Every Friday, Brantley Williams and his grandmother, Melita Williams, visit the children’s room on the lower level of Eureka Library. There’s only one thing between the 4-year-old and his favorite Pete the Cat books — a simple flight of stairs.
Brantley was born with Spina bifida and steps are barriers for the wheelchair-bound reader. But each Friday, Melita carries him down the stairs while librarian Robin Ritchie follows with Brantley’s wheelchair and other items in tow.
In early March, however, that will all change.
Brantley, and all other library patrons with physical disabilities, as well as parents with strollers, baby seats and the like, will handily access the children’s library by elevator, thanks in much part to the generosity of the community.
On Jan. 26, Eureka Library hosted its final fundraising event, Elevate Gala, at Eureka College’s Cerf Center in its campaign to raise the final dollars necessary to fund the $317,000 project. The elevator will be located on the east side of the library, and improvements to the children’s area are also included in the plan.
“We’re really excited about tonight, and we don’t have far to go to reach our goals,” Eureka Library program coordinator Cindy O’Neill said, as guests began to fill the Cerf Center’s Terrill Room that evening. Brantley, dapperly dressing in a suit and tie, arrived early with his mother and grandmother.
Linen covered numbered tables were set for the crowd of more than 160 ticketholders, who paid $50 each for dinner and the opportunity to bid on 65 auction items. Along the room’s perimeters, 12 tables featured 53 silent auction items.
A special display at the foot of the podium featured live auction items; Ben Zobrist signed batting gloves, a South Padre Island, Tex. beachfront vacation condo and a 19th century wood yarn winder were among the live auction donations.
A vintage Cuddle Cups Circus display, initially donated to the library, was up for bids in the silent auction. The festive red and yellow metal shelving unit was among the collection of the late Harlen ”Rollo” Pierson, a well-known local professional clown. The family granted permission for its auctioning.
Eureka Library Director Ann Reeves said less than $10,000 of the project goal remained at Gala’s beginning.
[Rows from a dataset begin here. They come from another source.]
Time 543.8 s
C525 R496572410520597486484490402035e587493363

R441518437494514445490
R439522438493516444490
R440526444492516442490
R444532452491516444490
By night’s end, only $320 remained. “We have a donor who’ll give the rest,” Reeves said.
Having the lion’s share of funding before the Gala, made for a relaxing night for Reeves and fellow library employees and volunteers who coordinated the festivities.
Each table featured centerpieces crafted from books. For dinner; pork loin with port wine mushroom sauce, grilled chicken breast, herb-roasted red potatoes. Chocolate and carrot cake followed.
“It was just a great evening for us. We weren’t under a great amount of pressure to make money and it turned out to be great fun,” Reeves said. ”This is a very generous community.”
Tax dollars saved, donations and fundraisers paid for the project, she said. Among the many private donors, several gave between $1,500 and $10,000. Eureka Community Bank and Heartland Bank and Trust Community Support Fund, along with Illinois Prairie Community Foundation, donated more than $10,000.
Former Eureka Middle School coach Craig Gerdes manned the auction block, and, once tallied, the event brought in $9,019. The Zobrist gloves garnered $300, Eureka resident and Peoria Art League president Sharon Somer’s watercolor sold for $400 and the big ticket item, the beachfront vacation condo, auctioned for $3,000.
“So many times there’s a need here (in Eureka) on a large level, but before you ask for it, people figure out what’s needed and how to get it taken care of,” Reeves said. “The churches work together here too, they communicate with each other and the community to get things done.”
Reeves said the library plans to host an open house once the project is approved by inspectors and the elevator is in use. The elevator has been installed, and crews are working now to finish electrical work and complete carpentry projects and improve the children’s section with fresh paint and shelving upgrades.
“We’re happy, and we can breathe deep now that all the funding is in place,” Reeves said. ”We don’t have any problem moving on from here.”